LAN’s colorful prison in Nanterre is still a prison

Decreasing the distance between the city and the prison is the aim of the French studio, which has completed a monolithic complex in the northwest periphery of Paris.

“Prisons are spaces that architects have abandoned a bit, among the typologies,” says Umberto Napolitano, co-founder of LAN - Local Architecture Network. The Parisian firm has completed the Nanterre prison, a detention facility that rethinks the institution and its relationship with the city around it, with a new “minimum security zone” that allows inmates to participate in reintegration programs outside of prison.

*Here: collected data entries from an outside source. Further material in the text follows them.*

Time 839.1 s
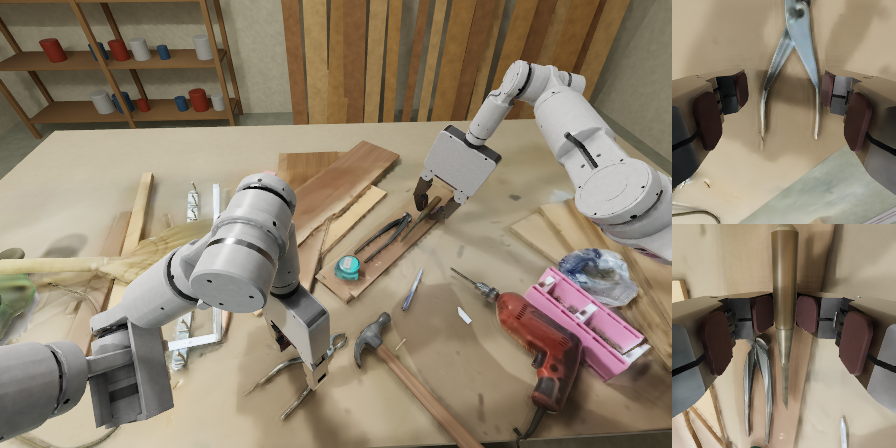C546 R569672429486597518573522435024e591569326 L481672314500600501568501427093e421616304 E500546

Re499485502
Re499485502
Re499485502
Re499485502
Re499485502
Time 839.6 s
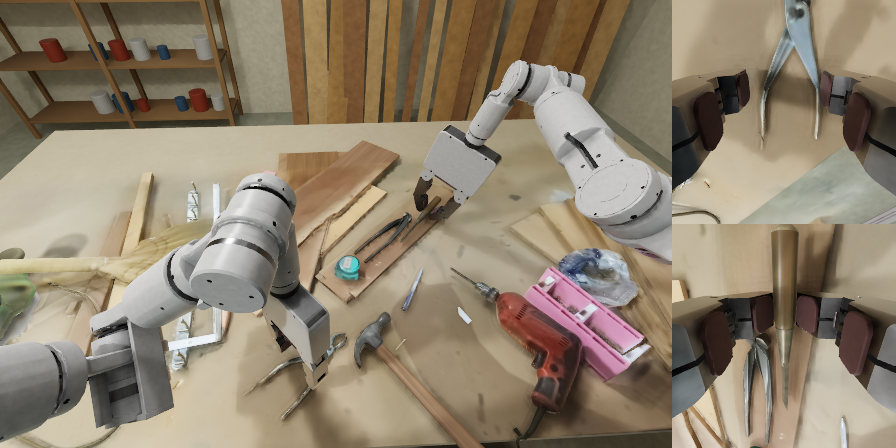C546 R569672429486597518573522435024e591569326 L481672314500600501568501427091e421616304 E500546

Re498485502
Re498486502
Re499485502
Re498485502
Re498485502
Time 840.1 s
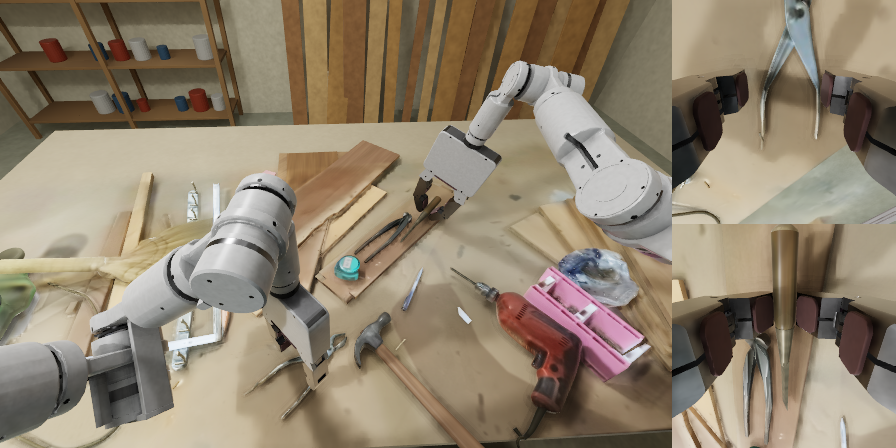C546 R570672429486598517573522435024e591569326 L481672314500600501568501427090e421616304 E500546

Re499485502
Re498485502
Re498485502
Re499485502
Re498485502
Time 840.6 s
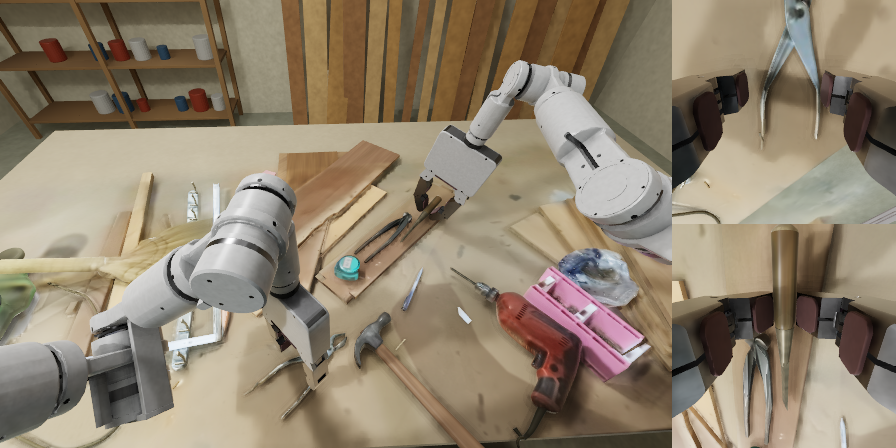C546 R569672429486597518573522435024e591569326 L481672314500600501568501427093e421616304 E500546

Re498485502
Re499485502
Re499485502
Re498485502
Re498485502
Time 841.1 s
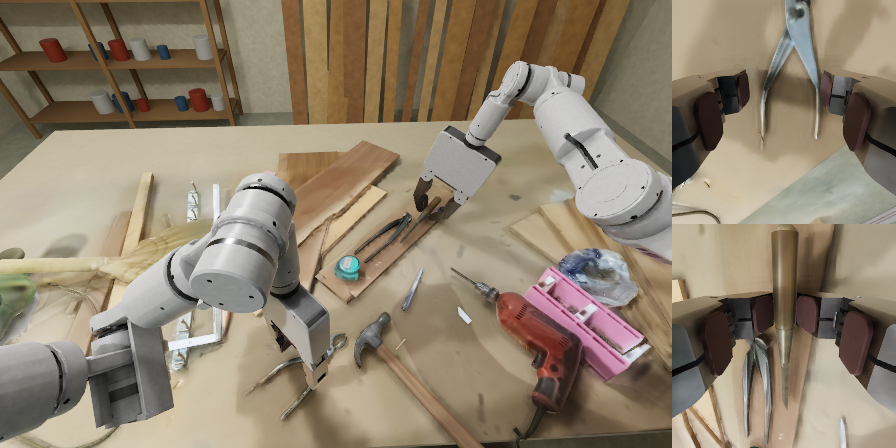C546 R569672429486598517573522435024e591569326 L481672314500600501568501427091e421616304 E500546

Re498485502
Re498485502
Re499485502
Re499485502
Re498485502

LAN – Local Architecture Network, prison in Nanterre, France, 2019

LAN’s proposal was built after passing a competition: “It was an architecture contest to which we gave a very radical response thinking we could never win. And instead we won it and since then we had to revise everything because that prison was a sort of utopia: the limit between the prison and the city is not manifested, while usually the jail is an object with a belt, with a wall. So it was really complex.”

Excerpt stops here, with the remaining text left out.